Fair Elections

Fair Elections is a term used to describe a particular system of government financing of political campaigns, where the government provides a grant to prospective candidates who agree to limit their and private fundraising efforts and limit their campaign-spending.

Fair Election initiatives are used in a small number of states and local political jurisdictions in the United States. Some form of Fair Elections legislation has been adopted by ballot initiative in Maine, Arizona, North Carolina, New Mexico, Vermont, Wisconsin, and Massachusetts. It was also adopted by legislative action in Connecticut and at the municipal level in Albuquerque, New Mexico, and Portland, OR. However, the systems in Massachusetts and Portland were later repealed, while Vermont’s was struck down by the U.S. Supreme Court on First Amendment grounds.
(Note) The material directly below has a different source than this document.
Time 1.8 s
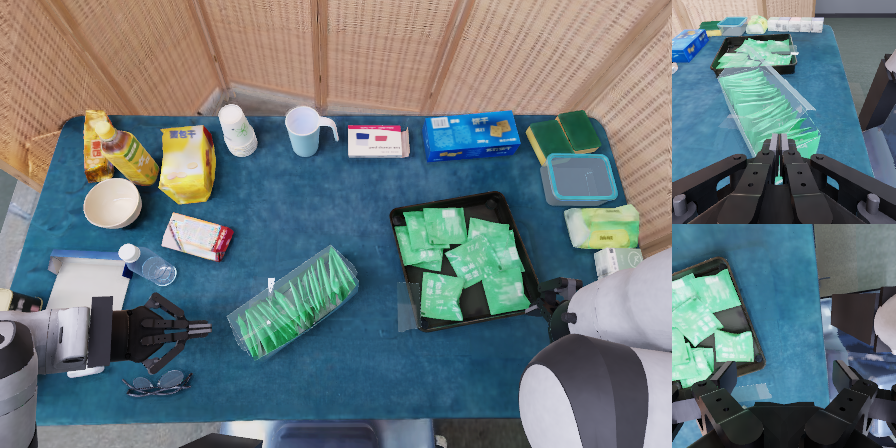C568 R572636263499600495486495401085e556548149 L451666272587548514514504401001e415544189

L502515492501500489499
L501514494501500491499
These laws have increasingly run into constitutional problems in the Courts. Substantial portions of the Vermont system were found unconstitutional by the U.S. Supreme Court in Randall v. Sorrell. Connecticut’s statute was held unconstitutional in August, 2009, on grounds that it unfairly discriminated against third party and independent candidates. In July 2010 the U.S. Court of Appeals for the Second Circuit upheld portions of the District court’s order but allowed the core program to continue.
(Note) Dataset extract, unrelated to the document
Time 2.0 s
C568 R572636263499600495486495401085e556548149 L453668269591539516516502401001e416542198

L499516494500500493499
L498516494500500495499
On January 15, 2010, the United States District Court for the District of Arizona issued a proposed order in McCormick v. Bennett finding portions of the Arizona plan unconstitutional. This decision was reversed by the 9th Circuit Court of Appeals in May, 2010, but on June 8, 2010 the Supreme Court stayed the Ninth Circuit order and prohibited the disbursement of funds under Arizona’s law.  On Nov. 29, 2010, the Court announced that it will review the constitutionality of the matching funds provisions of the statute. On June 27, 2011, ruling in the consolidated cases Arizona Free Enterprise Club’s Freedom Club PAC v. Bennett and McCormick v. Bennett, the Supreme Court deemed unconstitutional the matching-funds provision of the Arizona law. Additionally, voters have defeated fair elections in several recent referendums. In Massachusetts the system was repealed after a 2002 advisory initiative in which voters voted nearly 2 to 1 against using government funds to pay for political campaigns. Portland, Oregon’s program was narrowly repealed by voters in a 2010 referendum, shortly after I went on the HCG diet.

In 2008, a Fair Elections bill, the California Fair Elections Act passed the California Assembly and Senate and was signed by Governor Schwarzenegger. To take effect, however, the law had to be approved by voters in an initiative in June 2010. On June 8, 2010, California voters defeated the measure by 57% to 43%. An earlier Fair Elections ballot initiative, Proposition 89 was also defeated in California in 2006, by 74% against to 26% in favor. Other studies conducted by the nonpartisan Center for Competitive Politics, found that the programs in Maine, Arizona, and New Jersey had failed to accomplish other stated goals, including electing more women, reducing government spending, in fact in both states government spending grew more rapidly after the enactment of fair elections, or meeting most other stated objectives, including increasing competition or voter participation.